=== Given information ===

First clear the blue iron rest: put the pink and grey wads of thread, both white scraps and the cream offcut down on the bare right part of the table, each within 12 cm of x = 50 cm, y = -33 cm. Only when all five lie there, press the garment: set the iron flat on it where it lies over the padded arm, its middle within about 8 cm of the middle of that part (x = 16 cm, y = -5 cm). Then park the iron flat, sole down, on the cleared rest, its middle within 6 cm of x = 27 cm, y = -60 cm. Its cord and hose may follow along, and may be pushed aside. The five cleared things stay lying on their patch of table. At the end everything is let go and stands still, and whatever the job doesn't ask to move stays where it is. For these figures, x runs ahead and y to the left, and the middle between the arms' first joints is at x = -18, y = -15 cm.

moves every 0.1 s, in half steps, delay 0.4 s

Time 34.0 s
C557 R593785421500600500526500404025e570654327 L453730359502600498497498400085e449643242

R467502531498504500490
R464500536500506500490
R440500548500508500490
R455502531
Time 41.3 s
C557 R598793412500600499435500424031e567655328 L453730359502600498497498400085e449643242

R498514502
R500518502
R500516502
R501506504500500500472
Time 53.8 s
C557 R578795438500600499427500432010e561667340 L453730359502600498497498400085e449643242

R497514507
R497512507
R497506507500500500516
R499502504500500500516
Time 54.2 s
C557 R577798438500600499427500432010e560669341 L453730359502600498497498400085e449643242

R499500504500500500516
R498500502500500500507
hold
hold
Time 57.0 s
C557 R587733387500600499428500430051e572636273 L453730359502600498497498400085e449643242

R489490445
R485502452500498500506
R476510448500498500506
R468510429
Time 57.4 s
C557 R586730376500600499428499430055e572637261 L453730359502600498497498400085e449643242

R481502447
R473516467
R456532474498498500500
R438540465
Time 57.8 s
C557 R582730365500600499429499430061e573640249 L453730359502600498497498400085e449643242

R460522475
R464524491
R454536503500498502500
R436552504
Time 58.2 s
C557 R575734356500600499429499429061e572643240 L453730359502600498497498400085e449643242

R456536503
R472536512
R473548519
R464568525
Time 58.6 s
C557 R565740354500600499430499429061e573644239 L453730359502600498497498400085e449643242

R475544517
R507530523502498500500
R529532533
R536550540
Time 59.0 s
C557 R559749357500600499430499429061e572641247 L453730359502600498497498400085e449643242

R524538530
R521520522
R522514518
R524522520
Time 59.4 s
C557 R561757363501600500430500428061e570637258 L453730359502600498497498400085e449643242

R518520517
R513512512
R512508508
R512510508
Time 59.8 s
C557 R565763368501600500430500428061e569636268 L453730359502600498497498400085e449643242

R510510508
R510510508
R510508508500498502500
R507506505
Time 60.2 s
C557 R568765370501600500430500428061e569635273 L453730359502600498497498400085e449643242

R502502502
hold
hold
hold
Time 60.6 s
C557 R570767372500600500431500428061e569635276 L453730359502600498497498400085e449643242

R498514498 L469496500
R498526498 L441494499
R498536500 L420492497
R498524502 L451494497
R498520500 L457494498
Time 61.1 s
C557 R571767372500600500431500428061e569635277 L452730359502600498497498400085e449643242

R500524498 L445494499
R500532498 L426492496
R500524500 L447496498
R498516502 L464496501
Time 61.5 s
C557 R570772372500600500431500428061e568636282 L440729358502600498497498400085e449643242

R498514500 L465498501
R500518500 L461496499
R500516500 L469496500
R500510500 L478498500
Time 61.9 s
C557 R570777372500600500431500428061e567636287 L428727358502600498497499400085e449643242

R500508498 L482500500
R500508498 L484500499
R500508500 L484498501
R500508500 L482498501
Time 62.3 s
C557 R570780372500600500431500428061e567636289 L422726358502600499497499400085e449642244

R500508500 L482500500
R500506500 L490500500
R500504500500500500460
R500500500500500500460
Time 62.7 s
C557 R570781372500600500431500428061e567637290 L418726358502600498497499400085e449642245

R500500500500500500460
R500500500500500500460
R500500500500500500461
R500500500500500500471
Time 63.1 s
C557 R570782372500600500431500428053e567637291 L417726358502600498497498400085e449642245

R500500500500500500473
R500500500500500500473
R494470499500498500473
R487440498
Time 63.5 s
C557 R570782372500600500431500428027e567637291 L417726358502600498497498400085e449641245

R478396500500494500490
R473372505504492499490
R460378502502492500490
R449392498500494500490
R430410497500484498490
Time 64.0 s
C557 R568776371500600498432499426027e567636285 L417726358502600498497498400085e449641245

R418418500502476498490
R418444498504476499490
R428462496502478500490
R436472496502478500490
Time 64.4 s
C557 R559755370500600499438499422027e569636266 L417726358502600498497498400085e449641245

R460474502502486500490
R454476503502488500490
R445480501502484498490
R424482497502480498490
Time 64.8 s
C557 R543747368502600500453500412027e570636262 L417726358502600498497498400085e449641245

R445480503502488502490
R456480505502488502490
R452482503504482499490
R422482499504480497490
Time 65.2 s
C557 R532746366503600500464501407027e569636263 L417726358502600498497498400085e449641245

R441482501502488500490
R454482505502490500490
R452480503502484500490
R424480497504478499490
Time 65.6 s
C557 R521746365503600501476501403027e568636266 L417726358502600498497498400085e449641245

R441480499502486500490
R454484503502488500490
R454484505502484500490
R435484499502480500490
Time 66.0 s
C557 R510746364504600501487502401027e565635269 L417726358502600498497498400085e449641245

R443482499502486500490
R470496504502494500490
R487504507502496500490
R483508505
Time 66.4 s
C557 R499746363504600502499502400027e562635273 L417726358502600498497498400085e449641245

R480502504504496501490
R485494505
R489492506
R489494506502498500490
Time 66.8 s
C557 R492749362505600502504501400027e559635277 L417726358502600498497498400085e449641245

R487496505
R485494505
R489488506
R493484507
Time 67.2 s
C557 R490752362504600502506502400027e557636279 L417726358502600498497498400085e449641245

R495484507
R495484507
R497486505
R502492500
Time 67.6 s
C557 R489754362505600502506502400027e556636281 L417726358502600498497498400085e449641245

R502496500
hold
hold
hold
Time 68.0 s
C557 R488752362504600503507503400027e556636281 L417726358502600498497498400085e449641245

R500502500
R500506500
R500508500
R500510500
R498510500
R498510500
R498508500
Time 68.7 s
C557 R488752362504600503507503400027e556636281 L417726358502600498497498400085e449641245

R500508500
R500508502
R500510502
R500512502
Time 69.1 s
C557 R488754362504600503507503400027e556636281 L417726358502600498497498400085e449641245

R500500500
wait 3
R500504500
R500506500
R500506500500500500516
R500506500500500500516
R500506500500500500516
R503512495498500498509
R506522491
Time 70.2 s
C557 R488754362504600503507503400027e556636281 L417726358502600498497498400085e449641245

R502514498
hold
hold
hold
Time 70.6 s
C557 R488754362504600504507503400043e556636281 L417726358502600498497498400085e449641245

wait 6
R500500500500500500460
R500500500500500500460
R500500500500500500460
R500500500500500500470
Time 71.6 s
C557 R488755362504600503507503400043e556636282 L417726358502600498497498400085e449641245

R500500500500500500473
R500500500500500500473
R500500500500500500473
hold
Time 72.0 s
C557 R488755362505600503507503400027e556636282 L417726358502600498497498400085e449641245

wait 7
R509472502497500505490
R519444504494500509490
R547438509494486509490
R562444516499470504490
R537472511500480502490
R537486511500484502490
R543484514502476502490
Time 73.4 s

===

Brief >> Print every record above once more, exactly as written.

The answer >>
First clear the blue iron rest: put the pink and grey wads of thread, both white scraps and the cream offcut down on the bare right part of the table, each within 12 cm of x = 50 cm, y = -33 cm. Only when all five lie there, press the garment: set the iron flat on it where it lies over the padded arm, its middle within about 8 cm of the middle of that part (x = 16 cm, y = -5 cm). Then park the iron flat, sole down, on the cleared rest, its middle within 6 cm of x = 27 cm, y = -60 cm. Its cord and hose may follow along, and may be pushed aside. The five cleared things stay lying on their patch of table. At the end everything is let go and stands still, and whatever the job doesn't ask to move stays where it is. For these figures, x runs ahead and y to the left, and the middle between the arms' first joints is at x = -18, y = -15 cm.

moves every 0.1 s, in half steps, delay 0.4 s

Time 34.0 s
C557 R593785421500600500526500404025e570654327 L453730359502600498497498400085e449643242

R467502531498504500490
R464500536500506500490
R440500548500508500490
R455502531
Time 41.3 s
C557 R598793412500600499435500424031e567655328 L453730359502600498497498400085e449643242

R498514502
R500518502
R500516502
R501506504500500500472
Time 53.8 s
C557 R578795438500600499427500432010e561667340 L453730359502600498497498400085e449643242

R497514507
R497512507
R497506507500500500516
R499502504500500500516
Time 54.2 s
C557 R577798438500600499427500432010e560669341 L453730359502600498497498400085e449643242

R499500504500500500516
R498500502500500500507
hold
hold
Time 57.0 s
C557 R587733387500600499428500430051e572636273 L453730359502600498497498400085e449643242

R489490445
R485502452500498500506
R476510448500498500506
R468510429
Time 57.4 s
C557 R586730376500600499428499430055e572637261 L453730359502600498497498400085e449643242

R481502447
R473516467
R456532474498498500500
R438540465
Time 57.8 s
C557 R582730365500600499429499430061e573640249 L453730359502600498497498400085e449643242

R460522475
R464524491
R454536503500498502500
R436552504
Time 58.2 s
C557 R575734356500600499429499429061e572643240 L453730359502600498497498400085e449643242

R456536503
R472536512
R473548519
R464568525
Time 58.6 s
C557 R565740354500600499430499429061e573644239 L453730359502600498497498400085e449643242

R475544517
R507530523502498500500
R529532533
R536550540
Time 59.0 s
C557 R559749357500600499430499429061e572641247 L453730359502600498497498400085e449643242

R524538530
R521520522
R522514518
R524522520
Time 59.4 s
C557 R561757363501600500430500428061e570637258 L453730359502600498497498400085e449643242

R518520517
R513512512
R512508508
R512510508
Time 59.8 s
C557 R565763368501600500430500428061e569636268 L453730359502600498497498400085e449643242

R510510508
R510510508
R510508508500498502500
R507506505
Time 60.2 s
C557 R568765370501600500430500428061e569635273 L453730359502600498497498400085e449643242

R502502502
hold
hold
hold
Time 60.6 s
C557 R570767372500600500431500428061e569635276 L453730359502600498497498400085e449643242

R498514498 L469496500
R498526498 L441494499
R498536500 L420492497
R498524502 L451494497
R498520500 L457494498
Time 61.1 s
C557 R571767372500600500431500428061e569635277 L452730359502600498497498400085e449643242

R500524498 L445494499
R500532498 L426492496
R500524500 L447496498
R498516502 L464496501
Time 61.5 s
C557 R570772372500600500431500428061e568636282 L440729358502600498497498400085e449643242

R498514500 L465498501
R500518500 L461496499
R500516500 L469496500
R500510500 L478498500
Time 61.9 s
C557 R570777372500600500431500428061e567636287 L428727358502600498497499400085e449643242

R500508498 L482500500
R500508498 L484500499
R500508500 L484498501
R500508500 L482498501
Time 62.3 s
C557 R570780372500600500431500428061e567636289 L422726358502600499497499400085e449642244

R500508500 L482500500
R500506500 L490500500
R500504500500500500460
R500500500500500500460
Time 62.7 s
C557 R570781372500600500431500428061e567637290 L418726358502600498497499400085e449642245

R500500500500500500460
R500500500500500500460
R500500500500500500461
R500500500500500500471
Time 63.1 s
C557 R570782372500600500431500428053e567637291 L417726358502600498497498400085e449642245

R500500500500500500473
R500500500500500500473
R494470499500498500473
R487440498
Time 63.5 s
C557 R570782372500600500431500428027e567637291 L417726358502600498497498400085e449641245

R478396500500494500490
R473372505504492499490
R460378502502492500490
R449392498500494500490
R430410497500484498490
Time 64.0 s
C557 R568776371500600498432499426027e567636285 L417726358502600498497498400085e449641245

R418418500502476498490
R418444498504476499490
R428462496502478500490
R436472496502478500490
Time 64.4 s
C557 R559755370500600499438499422027e569636266 L417726358502600498497498400085e449641245

R460474502502486500490
R454476503502488500490
R445480501502484498490
R424482497502480498490
Time 64.8 s
C557 R543747368502600500453500412027e570636262 L417726358502600498497498400085e449641245

R445480503502488502490
R456480505502488502490
R452482503504482499490
R422482499504480497490
Time 65.2 s
C557 R532746366503600500464501407027e569636263 L417726358502600498497498400085e449641245

R441482501502488500490
R454482505502490500490
R452480503502484500490
R424480497504478499490
Time 65.6 s
C557 R521746365503600501476501403027e568636266 L417726358502600498497498400085e449641245

R441480499502486500490
R454484503502488500490
R454484505502484500490
R435484499502480500490
Time 66.0 s
C557 R510746364504600501487502401027e565635269 L417726358502600498497498400085e449641245

R443482499502486500490
R470496504502494500490
R487504507502496500490
R483508505
Time 66.4 s
C557 R499746363504600502499502400027e562635273 L417726358502600498497498400085e449641245

R480502504504496501490
R485494505
R489492506
R489494506502498500490
Time 66.8 s
C557 R492749362505600502504501400027e559635277 L417726358502600498497498400085e449641245

R487496505
R485494505
R489488506
R493484507
Time 67.2 s
C557 R490752362504600502506502400027e557636279 L417726358502600498497498400085e449641245

R495484507
R495484507
R497486505
R502492500
Time 67.6 s
C557 R489754362505600502506502400027e556636281 L417726358502600498497498400085e449641245

R502496500
hold
hold
hold
Time 68.0 s
C557 R488752362504600503507503400027e556636281 L417726358502600498497498400085e449641245

R500502500
R500506500
R500508500
R500510500
R498510500
R498510500
R498508500
Time 68.7 s
C557 R488752362504600503507503400027e556636281 L417726358502600498497498400085e449641245

R500508500
R500508502
R500510502
R500512502
Time 69.1 s
C557 R488754362504600503507503400027e556636281 L417726358502600498497498400085e449641245

R500500500
wait 3
R500504500
R500506500
R500506500500500500516
R500506500500500500516
R500506500500500500516
R503512495498500498509
R506522491
Time 70.2 s
C557 R488754362504600503507503400027e556636281 L417726358502600498497498400085e449641245

R502514498
hold
hold
hold
Time 70.6 s
C557 R488754362504600504507503400043e556636281 L417726358502600498497498400085e449641245

wait 6
R500500500500500500460
R500500500500500500460
R500500500500500500460
R500500500500500500470
Time 71.6 s
C557 R488755362504600503507503400043e556636282 L417726358502600498497498400085e449641245

R500500500500500500473
R500500500500500500473
R500500500500500500473
hold
Time 72.0 s
C557 R488755362505600503507503400027e556636282 L417726358502600498497498400085e449641245

wait 7
R509472502497500505490
R519444504494500509490
R547438509494486509490
R562444516499470504490
R537472511500480502490
R537486511500484502490
R543484514502476502490
Time 73.4 s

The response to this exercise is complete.